Ken Zino of on GM China JV Results Q3 2020

During the next five years, more than 40% of GM’s new models in China will be new energy vehicles.

GM’s sales in China in the third quarter grew 12% year-over-year as the market continued its recovery. Buick and Cadillac increased 26% and 28%, respectively. The Wuling Hong Guang MINI EV became the best-selling EV model in China, and Buick started sales of the VELITE 7 all-electric SUV and VELITE 6 plug-in hybrid electric vehicle in the third quarter.

In South America, GM sold ~123,000 vehicles in the quarter and the Chevrolet Onix was the best-selling vehicle in the region.
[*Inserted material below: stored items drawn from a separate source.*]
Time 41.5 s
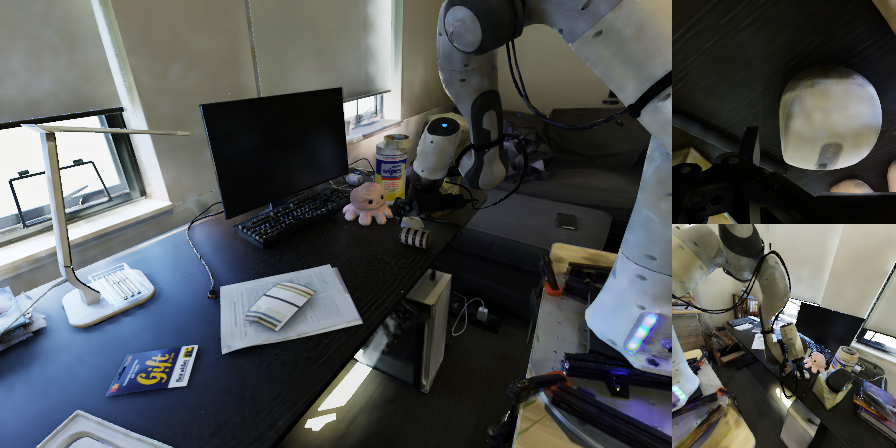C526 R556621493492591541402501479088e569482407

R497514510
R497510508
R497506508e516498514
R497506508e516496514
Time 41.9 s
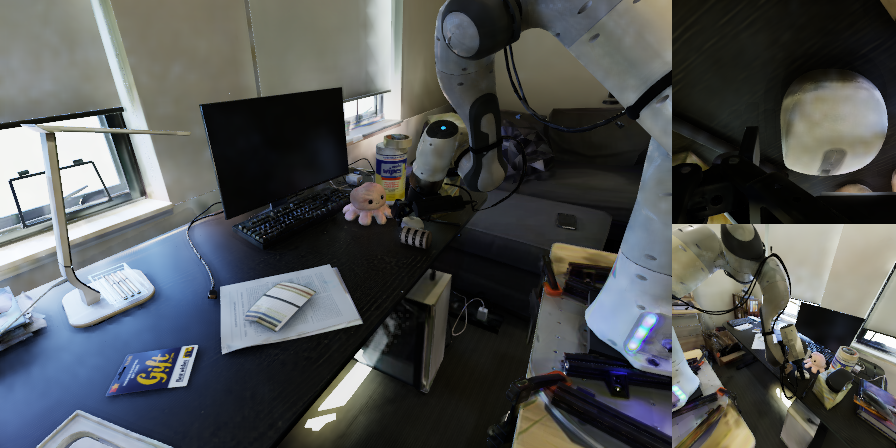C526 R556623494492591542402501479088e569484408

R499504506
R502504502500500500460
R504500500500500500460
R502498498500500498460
The bet GM and Honda Motor made by signing a non-binding memorandum of understanding toward establishing a North American automotive alliance during the quarter is in my view an odds-on favorite to succeed.  (Unless shareholders self-destructively farce GM to embark on another share buyback program instead of using capital to grow and thrive.)

The reach includes a range of vehicles to be sold under each company’s brands, and cooperation in purchasing, research and development, and connected services. The companies will explore vehicle platform-sharing possibilities, along with propulsion systems and advanced driver-assist features. This alliance will help realize significant cost savings, freeing up resources to invest in future mobility opportunities.  (see Honda, GM Ink MoU on North American Alliance!)
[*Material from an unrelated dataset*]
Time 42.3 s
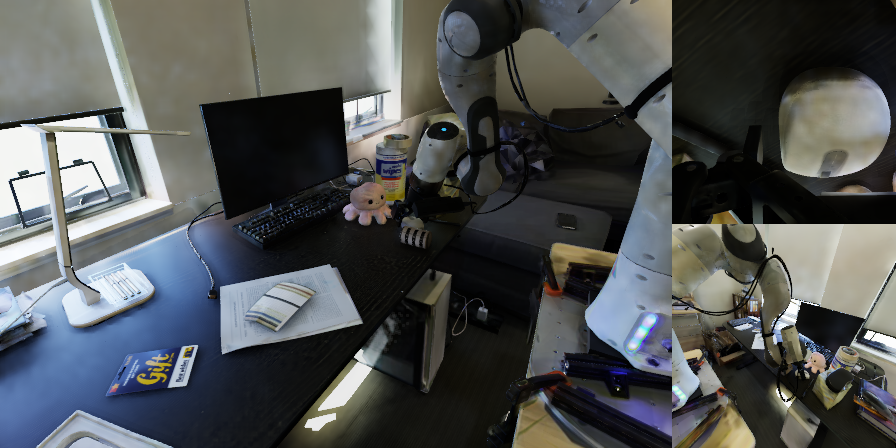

The Alliance follows collaboration in electrified vehicles and technologies. (GM and Honda to Jointly Develop Honda Electric Vehicles) While this is consistent with an industry trend to share ruinous development costs on future CO2-free vehicles, the vast financial resources of both global automotive giants underscore the severity of the problem that automakers face. For many companies mergers will be the only way to survive – if they survive at all.  (GM and Honda to Make Fuel Cells in Michigan)

Under the proposed alliance, Honda and GM would collaborate in a variety of segments in North America, intending to share common vehicle platforms, including both electrified and internal combustion propulsion systems that align with the vehicle platforms. Co-development planning discussions are underway with engineering work beginning in early 2021. (Honda, GM Expand Cooperation for Next Gen Battery)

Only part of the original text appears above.